FreeMASTERデスクトップ・アプリケーションは、Microsoft Windowsオペレーティング・システムで動作します(セクション1.2を参照)。インストール・パッケージには、FreeMASTER Liteという軽量サービスも含まれています。FreeMASTER Liteは、WindowsおよびLinuxプラットフォームで動作し、ターゲット・マイクロコントローラ (MCU) とカスタムのローカルまたはリモート・アプリケーション間の通信インターフェースとして使用できます。
FreeMASTERバージョン3は、以前のリリースであるFreeMASTER 2.xおよび1.x、ならびに元となったPC Master 1.0アプリケーションとの下位互換性を維持しているため、過去に開発したワークフローやプロジェクトを活用することもできます。
注:このガイドにおける画像およびスクリーンショットは、参照のみを目的として提供されています。実際の画面、メニュー、機能は、FreeMASTERのバージョンによって異なり、将来のソフトウェア・リリースで変更される場合があります。
Something went wrong! Please try again.
FreeMASTERソフトウェアをインストールする前に、お使いのシステムでそれがサポートされることを確認するようにしてください。お使いのシステムとの互換性を確認するには、以下に列挙した詳細を参照してください。
FreeMASTER
FreeMASTER Lite(Windows用)
FreeMASTER Lite(Linux用)
Something went wrong! Please try again.
FreeMASTERは、1つの自己解凍型実行可能ファイルとして、単独で配布されます。このステップでは、FreeMASTERのインストールについて説明します。スクリーンショットは、記載された内容をより具体的に説明するために提供されています。

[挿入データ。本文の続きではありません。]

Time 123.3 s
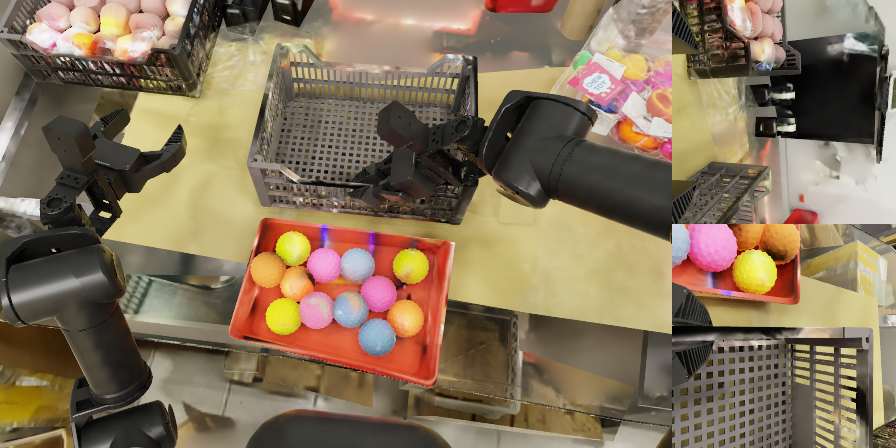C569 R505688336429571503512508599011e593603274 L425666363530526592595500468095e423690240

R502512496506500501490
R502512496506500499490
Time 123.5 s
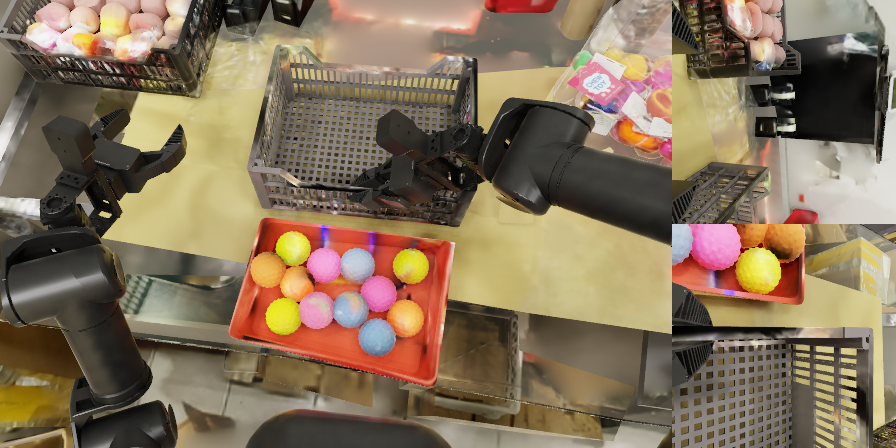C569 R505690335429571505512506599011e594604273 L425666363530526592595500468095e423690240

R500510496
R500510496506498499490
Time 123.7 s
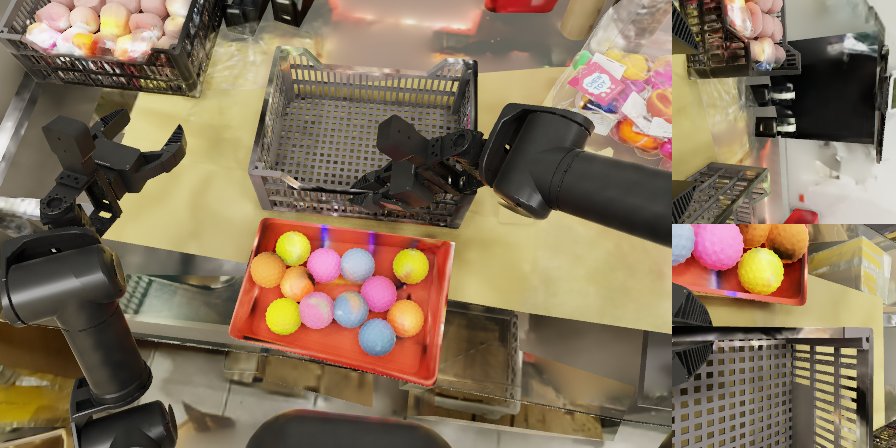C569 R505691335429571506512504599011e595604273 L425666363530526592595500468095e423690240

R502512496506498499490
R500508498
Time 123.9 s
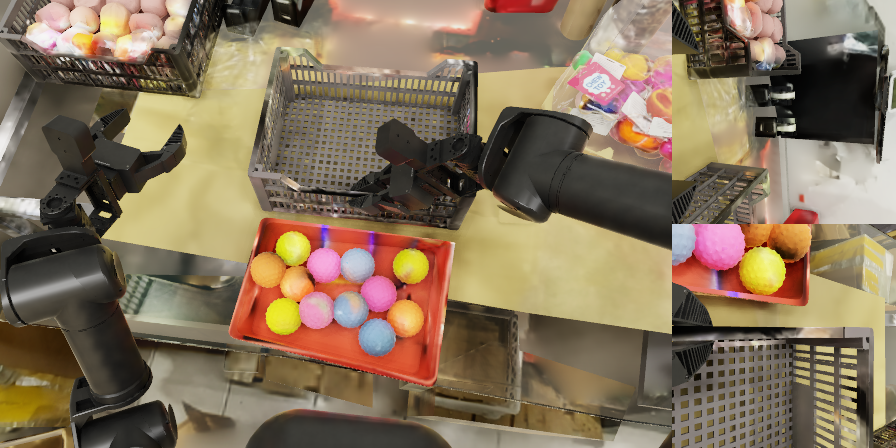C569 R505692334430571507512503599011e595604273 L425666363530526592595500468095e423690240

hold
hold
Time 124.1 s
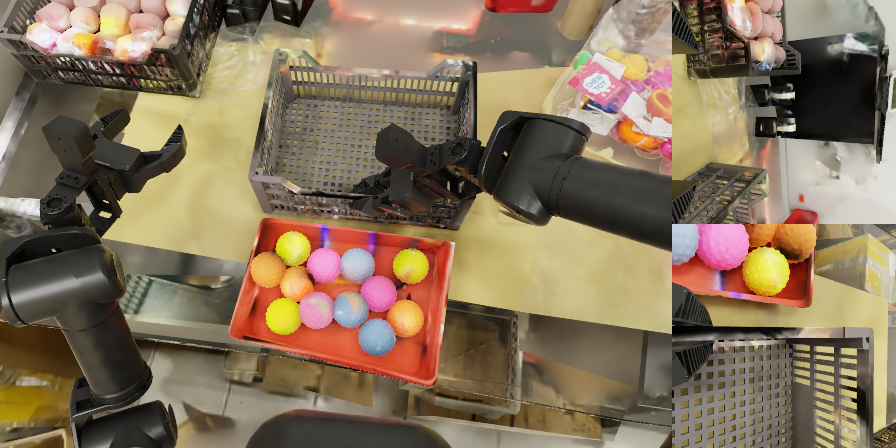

Something went wrong! Please try again.
このステップでは、FreeMASTERとFreeMASTER Liteの両方の実行方法について説明します。
FreeMASTER
FreeMASTERを実行するには、デフォルトのプログラム・グループによって作成されたアイコン、またはインストール作業時に選択したアイコン(ステップ8を参照)を見つけます。FreeMASTERは[Apps(アプリケーション)]タブにあります。
別の方法として、デフォルトの場所に移動するか、インストール作業時に選択したフォルダ(ステップ7を参照)に移動して、パスC:\NXP\FreeMASTER 3.2\FreeMASTER\pcmaster.exeにあるpcmaster.exeという名前のファイルを見つけてプログラムを実行することもできます。
FreeMASTER Lite
FreeMASTER Liteを実行するには、デフォルトのプログラム・グループによって作成されたアイコン、またはインストール作業時に選択したアイコン(ステップ8を参照)を見つけます。FreeMASTER Liteは[Apps(アプリケーション)]タブにあります。
別の方法として、デフォルトの場所に移動するか、インストール作業時に選択したフォルダ(ステップ7を参照)に移動して、パスC:\NXP\FreeMASTER 3.2\FreeMASTER Lite\fmlite.exeにあるfmlite.exeという名前のファイルを見つけて実行することもできます。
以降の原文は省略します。